Eine Frage des Budgets

Unklar ist zudem, wie die Kosten aufgeteilt werden sollen. Rechtlich sei Deutschland lediglich verpflichtet, die Bauarbeiten bis zur Mitte des Rheins zu übernehmen. Da die deutsche Seite jedoch für die Zerstörung der Brücke verantwortlich ist, stellen sich eben auch moralische Fragen. Diese könnten dazu führen, dass Deutschland einen größeren Anteil der finanziellen Mittel beisteuert, als es rechtlich notwendig wäre.

Auf französischer Seite zeigt sich die SNCF nach Einschätzungen von Trans Rhin Rail hingegen "sehr vorsichtig", wenn es um die Bahnverbindung geht. Linck führt diese Zurückhaltung auf fehlende staatliche Zuschüsse zurück und erklärt, dass deshalb in Frankreich ein größerer Bedarf an EU-Fördermitteln bestehe. Hinzu kommt, dass beim französischen Nachbarn andere Bauprojekte, etwa die Bahnverbindung zum Basler Flughafen, größeres Interesse wecken und somit in direkter Konkurrenz zu dem Vorhaben stehen.

Dennoch wird das transnationale Projekt seit Jahren immer wieder auf die politische Agenda gesetzt. Angesichts der erneuten Verzögerungen hatte Thibaud Philipps, der Vize-Präsident der Region Grand Est für Verkehr und nachhaltige Mobilität, bis September 2024 eigentlich einen Schnellbus zwischen Colmar und Breisach angekündigt. Eine ursprüngliche Initiative von Trans Rhin Rail mit dem Verkehrsclub Deutschland (VCD) und dem französischen Dachverband der Verkehrsnutzer (FNAUT), die die bisher einstündige Busfahrt nahezu halbieren sollte. Doch auch dieses Vorhaben fiel ins Wasser und könnte frühestens bis Ende des Jahres umgesetzt werden – wenn überhaupt.

Über den Rhein mit dem Zug, also doch?

Deutsch-französischer Bahnverkehr scheint trotzdem nicht vollkommen auf der Strecke zu bleiben.

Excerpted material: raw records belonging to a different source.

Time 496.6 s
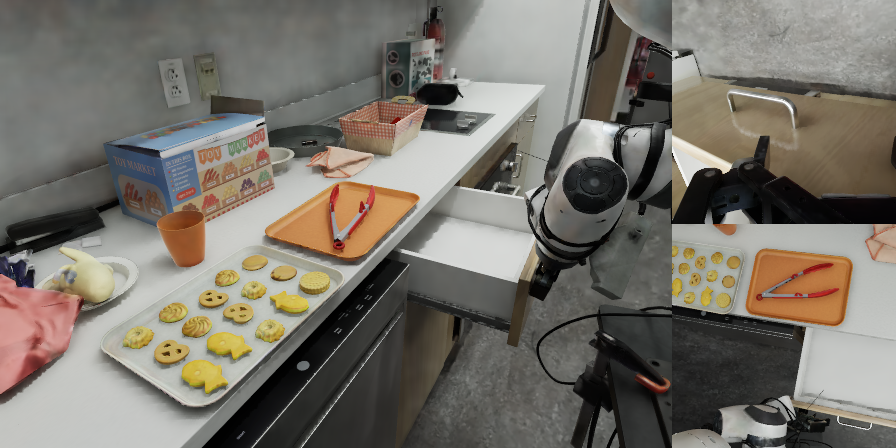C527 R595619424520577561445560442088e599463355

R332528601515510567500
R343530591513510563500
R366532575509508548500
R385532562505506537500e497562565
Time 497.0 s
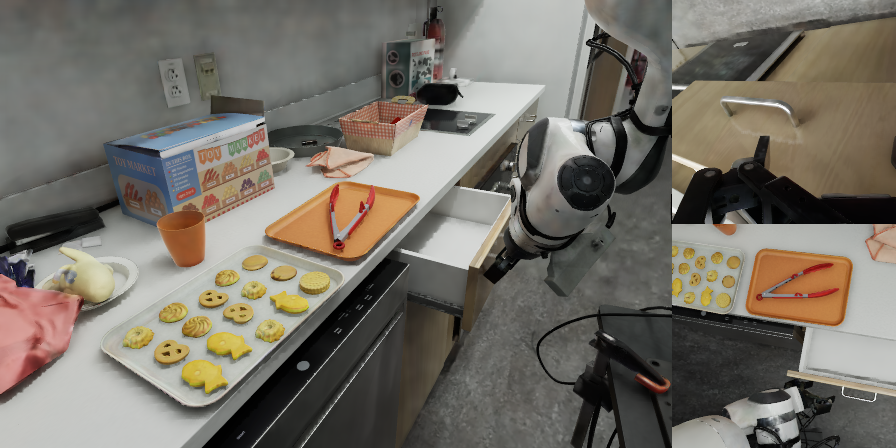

Nach zehn Jahren Stillstand fährt seit Ende 2023 wieder dreimal pro Woche ein Nachtzug zwischen Berlin und Paris. Und seit Dezember  2024 ein neuer ICE, der beide Hauptstädte über Straßburg, Karlsruhe und Frankfurt am Main täglich in knapp acht Stunden mit Hochgeschwindigkeit verbindet. Auf regionaler Ebene bietet zudem die Strecke Müllheim-Mulhouse, deren Geschichte eng mit der Breisacher Brücke verknüpft ist, ein interessantes Beispiel.

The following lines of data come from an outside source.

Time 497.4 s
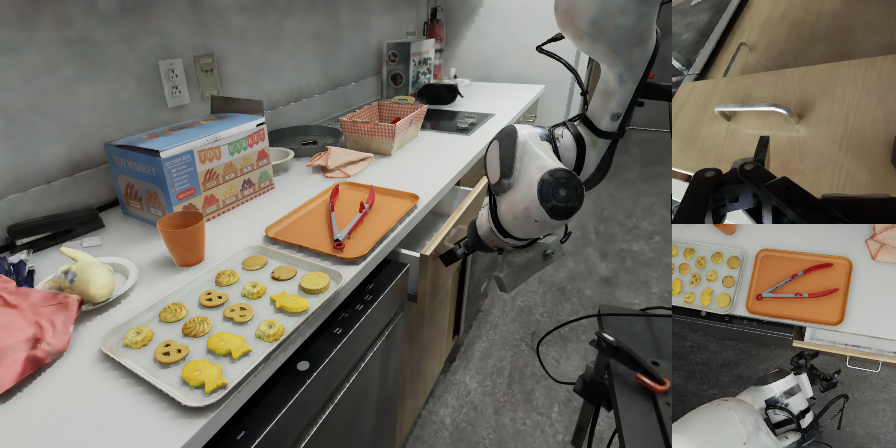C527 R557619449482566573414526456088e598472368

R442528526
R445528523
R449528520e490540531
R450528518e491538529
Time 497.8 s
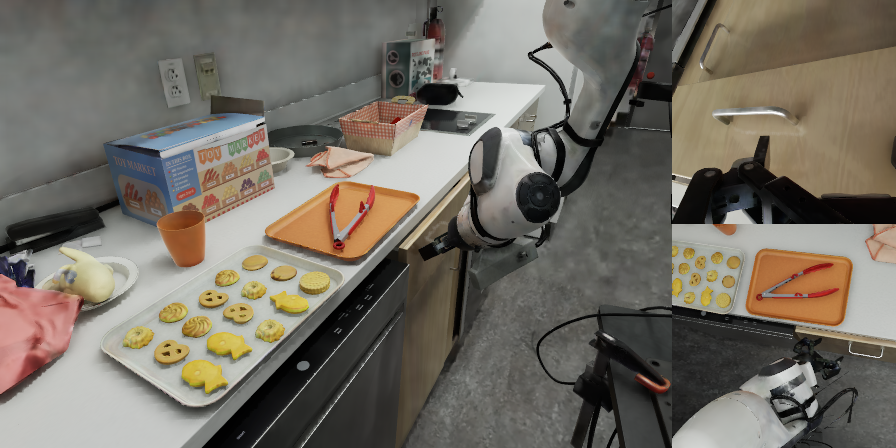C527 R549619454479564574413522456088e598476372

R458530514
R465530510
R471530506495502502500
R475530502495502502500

Als die Eisenbahnbrücke zwischen Neuenburg (bei Müllheim) und Chalampé (bei Mulhouse) im Februar 1945 gesprengt wird, um das Vorrücken der Aliierten zu verzögern, gelingt das nur teilweise. Die Hälfte der Konstruktion bleibt bis zur Mitte des Rheins stehen, "genauso wie in Breisach", erklärt Linck. Wenige Wochen nach Kriegsende werden daraufhin französische Soldaten in der Kaserne von Müllheim stationiert. Mit Folgen: Der Wiederaufbau der Neuenburger Rheinbrücke wird für die Französ:innen schnell zur Priorität – und zum Erfolg. 1946, knapp ein Jahr später, steht die Brücke wieder: zur Hälfte aus ihrer ursprünglichen Struktur, zur anderen Hälfte aus unbeschädigten Teilen der Breisacher Brücke, die dafür rheinaufwärts nach Chalampé transportiert wurden.

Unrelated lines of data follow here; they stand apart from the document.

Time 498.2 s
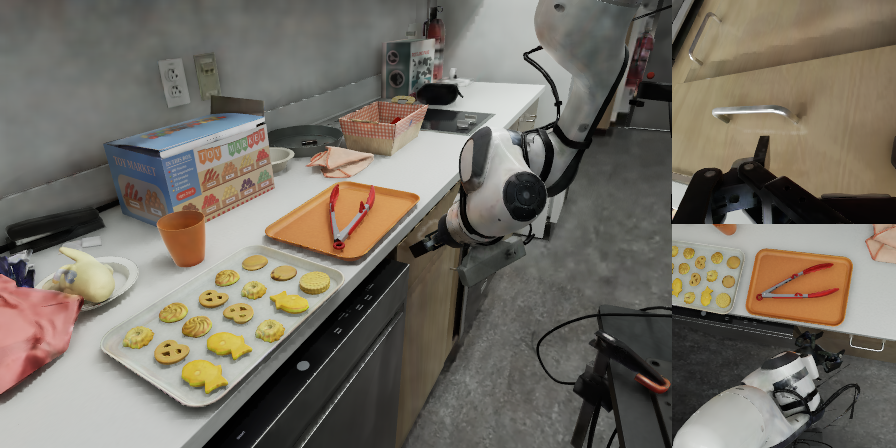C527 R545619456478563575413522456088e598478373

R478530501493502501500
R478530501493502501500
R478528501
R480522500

Neue Studie mit unklaren Perspektiven

Doch auch diese Bahnverbindung, die bis 1980 in Betrieb war und dann erst 2012 wieder eingeführt wurde, ist nicht frei von Problemen. "Bis Anfang 2025 hatten wir dort anderthalb Jahre lang keinen Zugverkehr, weil die SNCF keine Lokführer hatte, die Deutsch sprechen konnten", berichtet Linck. Der ehemalige Vorsitzende des VCD in Freiburg erklärt, dass es im transnationalen Bahnverkehr heute weiterhin zahlreiche Hürden gibt: etwa Stromspannungen und Signalsysteme, die je nach Land voneinander abweichen können. Das führe dazu, dass sich die Politik noch immer stark am Autoverkehr orientiere. "Es ist eben deutlich einfacher, grenzüberschreitende Straßen zu bauen, als transnationalen Bahnverkehr zu organisieren", so Linck.

Nach 13 Jahren Aktivität lässt sich der Verein Trans Rhin Rail dennoch nicht entmutigen und arbeitet bereits an neuen Treffen mit Politiker:innen aus Baden-Württemberg und dem Elsass. "Unser Horizont endet nicht am Rhein, wir bleiben dran", bekräftigt Linck. Eine neue Studie soll bis zum Frühjahr 2026 die Baukosten neu bewerten, die in den letzten Jahren ein Hauptgrund für Verzögerungen waren, und könnte entscheidend sein. "Für uns wird das ein Top oder Flop", schätzt Linck.